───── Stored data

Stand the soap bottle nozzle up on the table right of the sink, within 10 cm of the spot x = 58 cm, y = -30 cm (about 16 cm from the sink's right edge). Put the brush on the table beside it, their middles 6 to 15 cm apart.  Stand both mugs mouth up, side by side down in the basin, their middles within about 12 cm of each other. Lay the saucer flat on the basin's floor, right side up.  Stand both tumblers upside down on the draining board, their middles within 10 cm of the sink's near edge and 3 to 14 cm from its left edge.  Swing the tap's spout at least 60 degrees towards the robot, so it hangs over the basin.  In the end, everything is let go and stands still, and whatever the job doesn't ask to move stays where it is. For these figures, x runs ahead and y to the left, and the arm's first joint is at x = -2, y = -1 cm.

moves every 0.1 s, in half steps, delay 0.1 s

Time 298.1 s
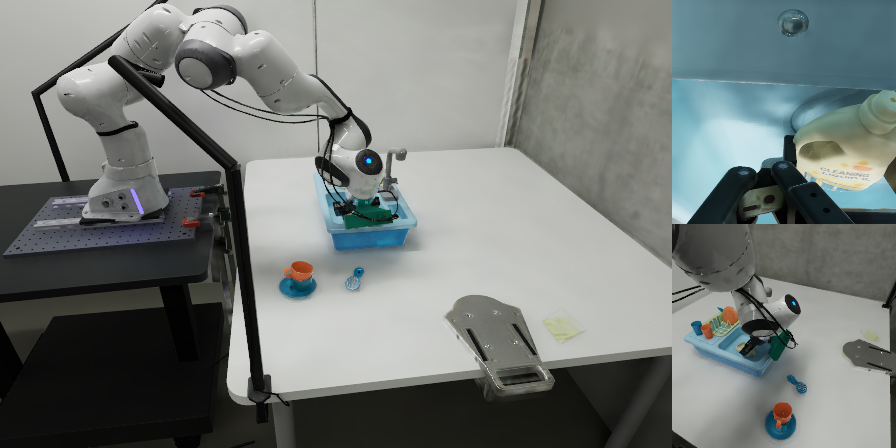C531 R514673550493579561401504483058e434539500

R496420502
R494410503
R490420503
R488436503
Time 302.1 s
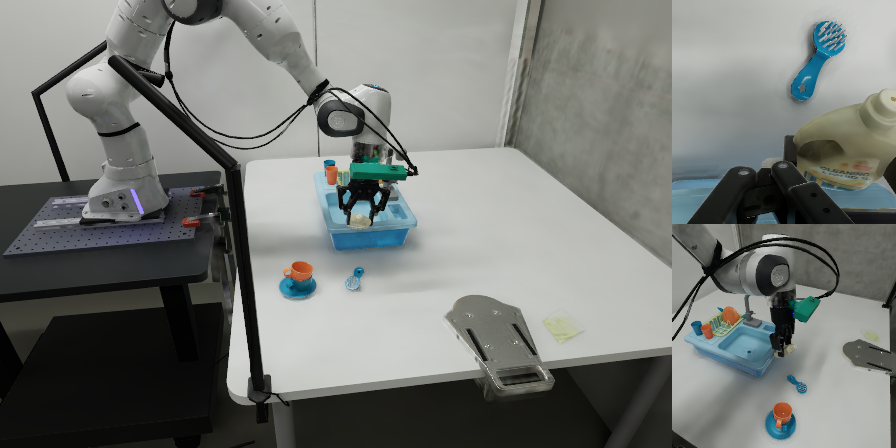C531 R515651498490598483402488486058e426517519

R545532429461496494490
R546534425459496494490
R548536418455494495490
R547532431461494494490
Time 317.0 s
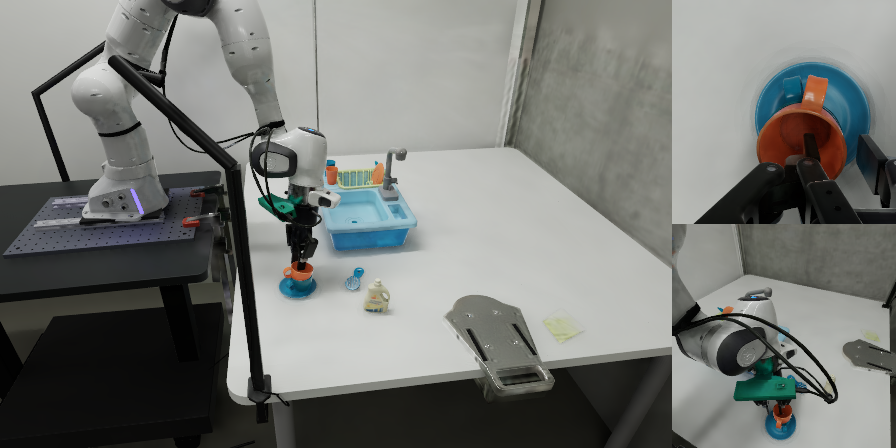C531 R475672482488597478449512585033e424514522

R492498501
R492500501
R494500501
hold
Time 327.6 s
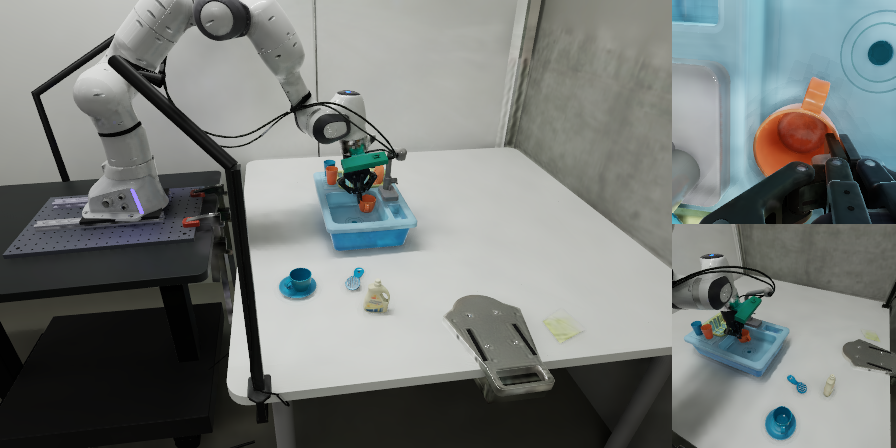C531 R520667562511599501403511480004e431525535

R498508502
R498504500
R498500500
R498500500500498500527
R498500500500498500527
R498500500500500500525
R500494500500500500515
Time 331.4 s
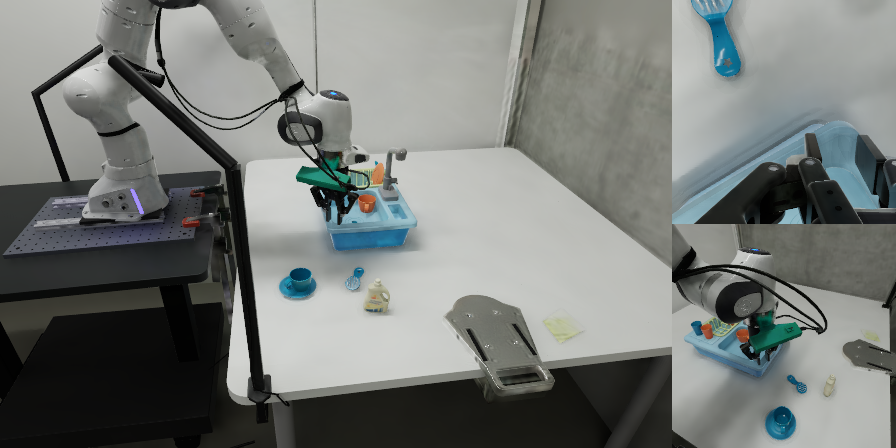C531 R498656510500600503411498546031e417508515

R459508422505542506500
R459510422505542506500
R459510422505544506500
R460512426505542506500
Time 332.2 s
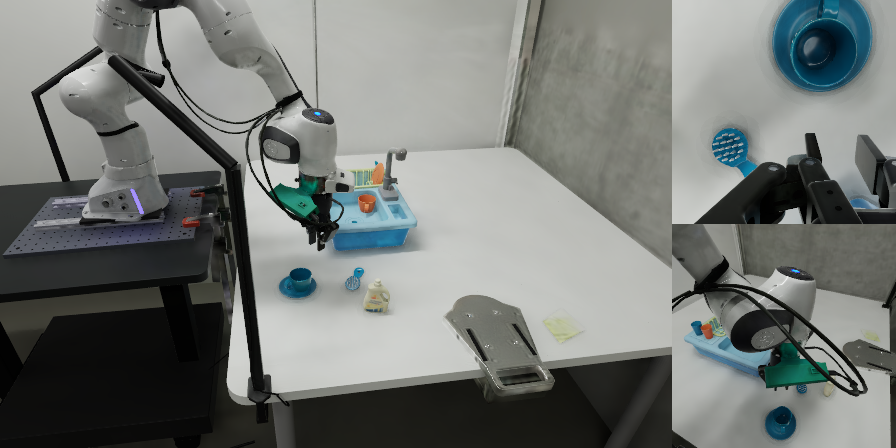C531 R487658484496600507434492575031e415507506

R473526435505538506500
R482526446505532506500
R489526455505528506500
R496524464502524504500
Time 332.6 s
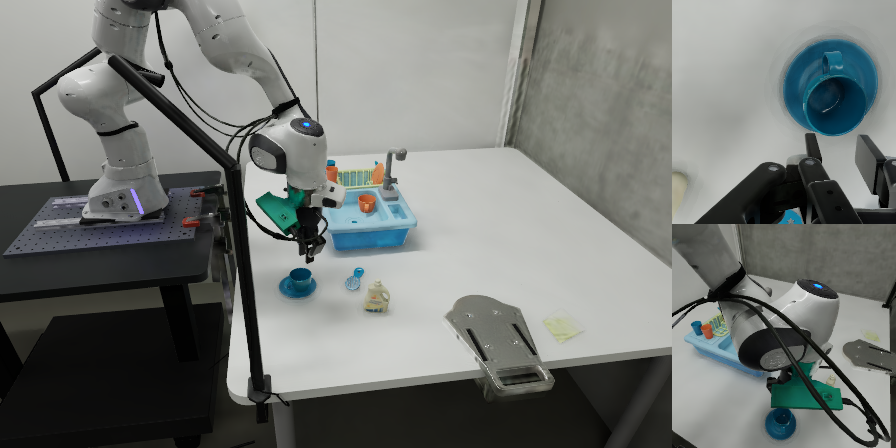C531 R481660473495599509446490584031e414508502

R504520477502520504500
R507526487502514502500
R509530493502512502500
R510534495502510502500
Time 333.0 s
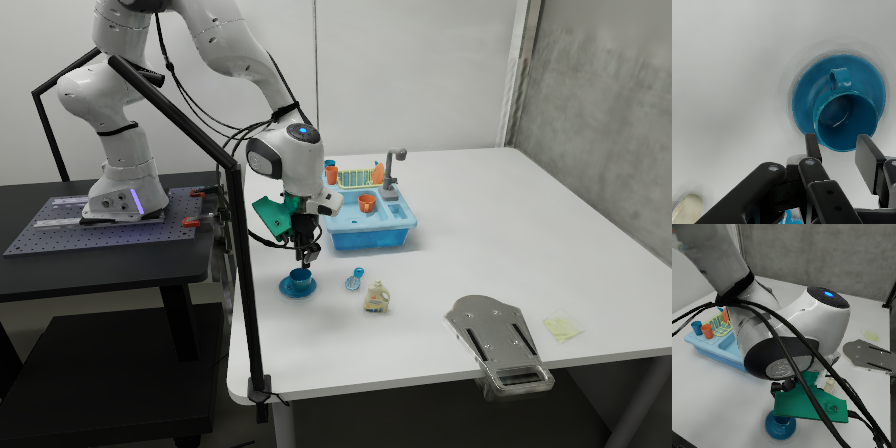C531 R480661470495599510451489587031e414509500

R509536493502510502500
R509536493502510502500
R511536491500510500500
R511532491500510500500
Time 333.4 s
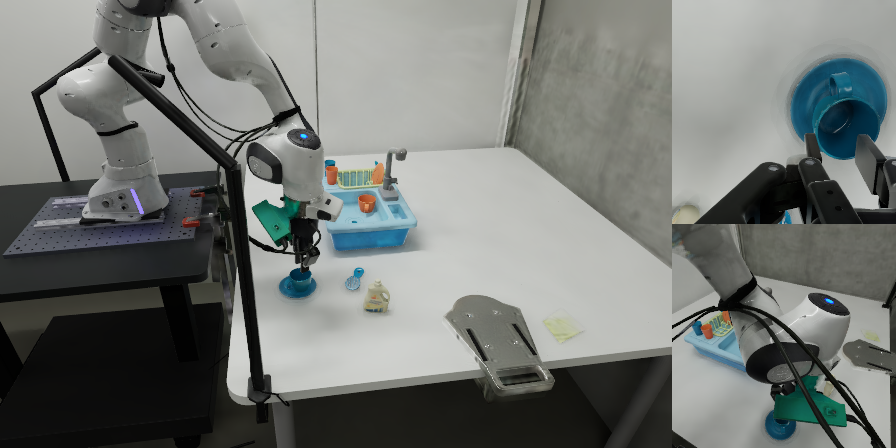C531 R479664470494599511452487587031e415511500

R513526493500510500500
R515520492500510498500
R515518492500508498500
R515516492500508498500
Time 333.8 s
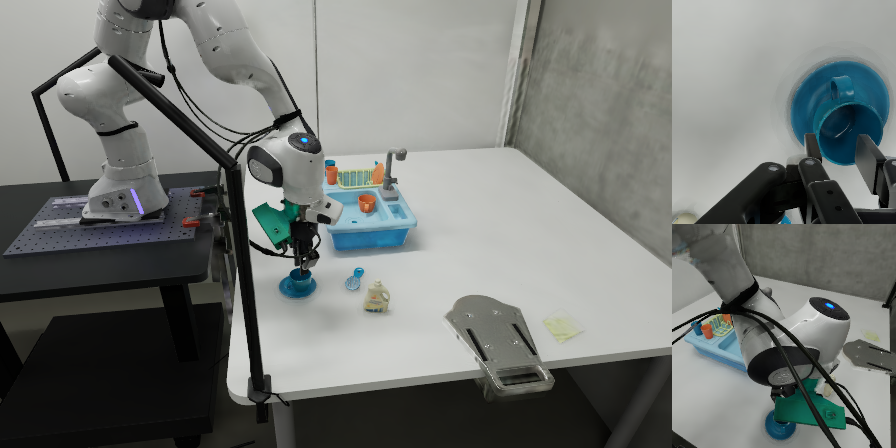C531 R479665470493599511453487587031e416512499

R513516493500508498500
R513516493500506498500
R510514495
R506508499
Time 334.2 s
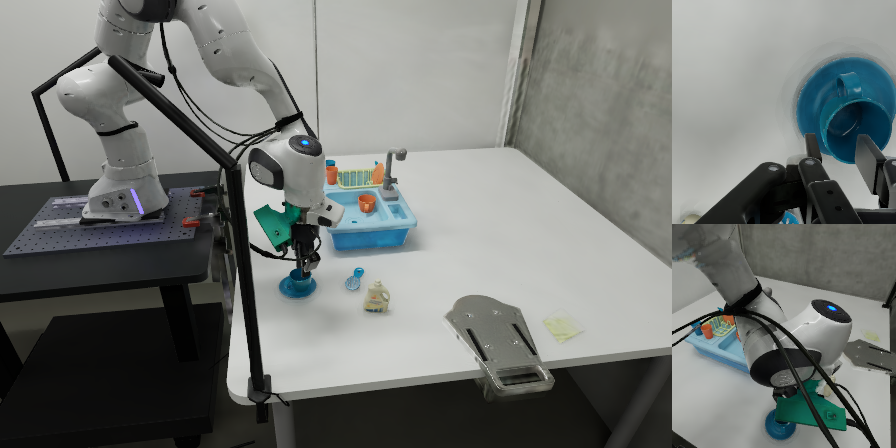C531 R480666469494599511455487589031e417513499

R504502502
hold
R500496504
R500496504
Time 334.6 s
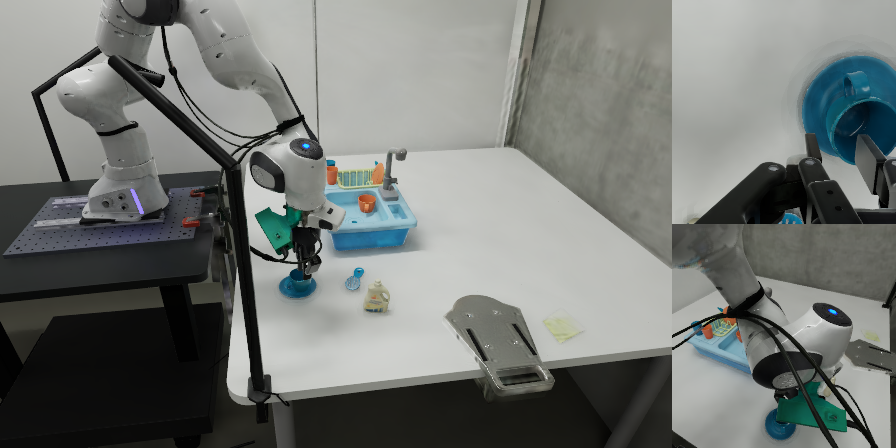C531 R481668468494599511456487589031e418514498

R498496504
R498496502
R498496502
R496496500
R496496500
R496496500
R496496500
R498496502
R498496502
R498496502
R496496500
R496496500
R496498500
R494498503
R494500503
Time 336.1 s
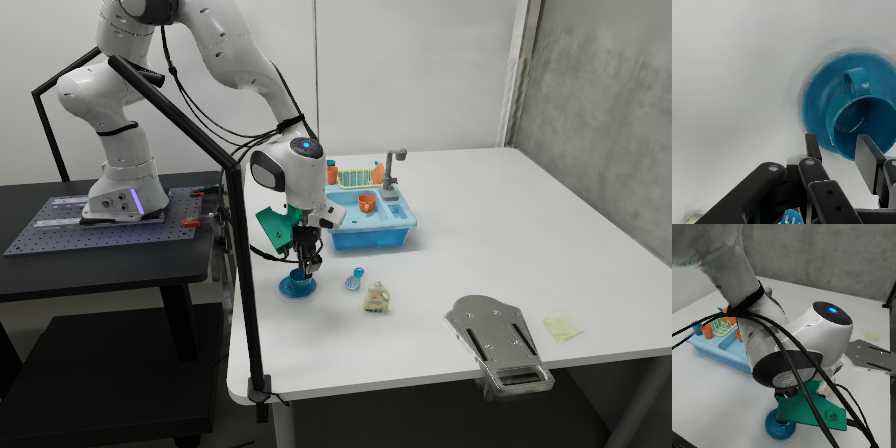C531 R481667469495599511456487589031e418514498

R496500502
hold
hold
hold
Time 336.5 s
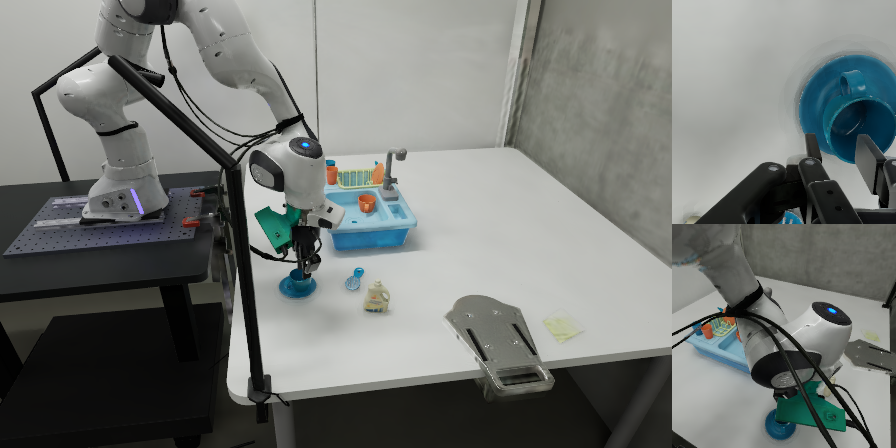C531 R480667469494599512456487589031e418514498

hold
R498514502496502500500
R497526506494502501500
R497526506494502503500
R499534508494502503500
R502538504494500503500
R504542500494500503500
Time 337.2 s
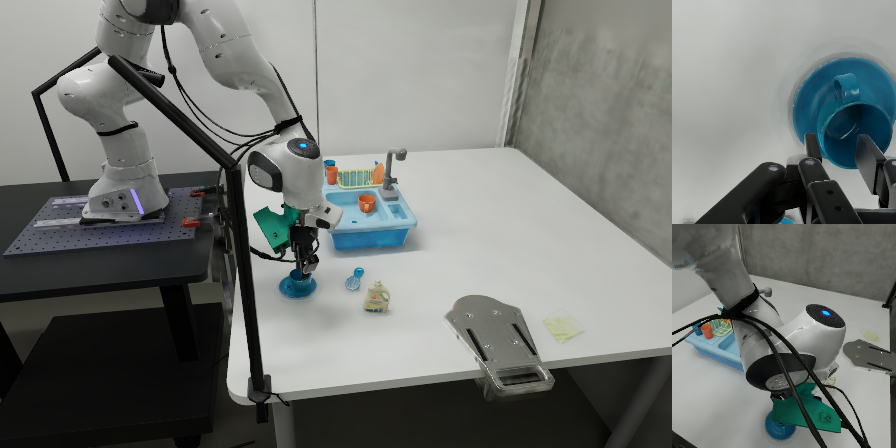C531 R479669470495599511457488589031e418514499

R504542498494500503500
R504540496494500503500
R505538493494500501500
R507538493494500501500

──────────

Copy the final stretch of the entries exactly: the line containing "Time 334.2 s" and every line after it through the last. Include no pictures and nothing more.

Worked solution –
Time 334.2 s
C531 R480666469494599511455487589031e417513499

R504502502
hold
R500496504
R500496504
Time 334.6 s
C531 R481668468494599511456487589031e418514498

R498496504
R498496502
R498496502
R496496500
R496496500
R496496500
R496496500
R498496502
R498496502
R498496502
R496496500
R496496500
R496498500
R494498503
R494500503
Time 336.1 s
C531 R481667469495599511456487589031e418514498

R496500502
hold
hold
hold
Time 336.5 s
C531 R480667469494599512456487589031e418514498

hold
R498514502496502500500
R497526506494502501500
R497526506494502503500
R499534508494502503500
R502538504494500503500
R504542500494500503500
Time 337.2 s
C531 R479669470495599511457488589031e418514499

R504542498494500503500
R504540496494500503500
R505538493494500501500
R507538493494500501500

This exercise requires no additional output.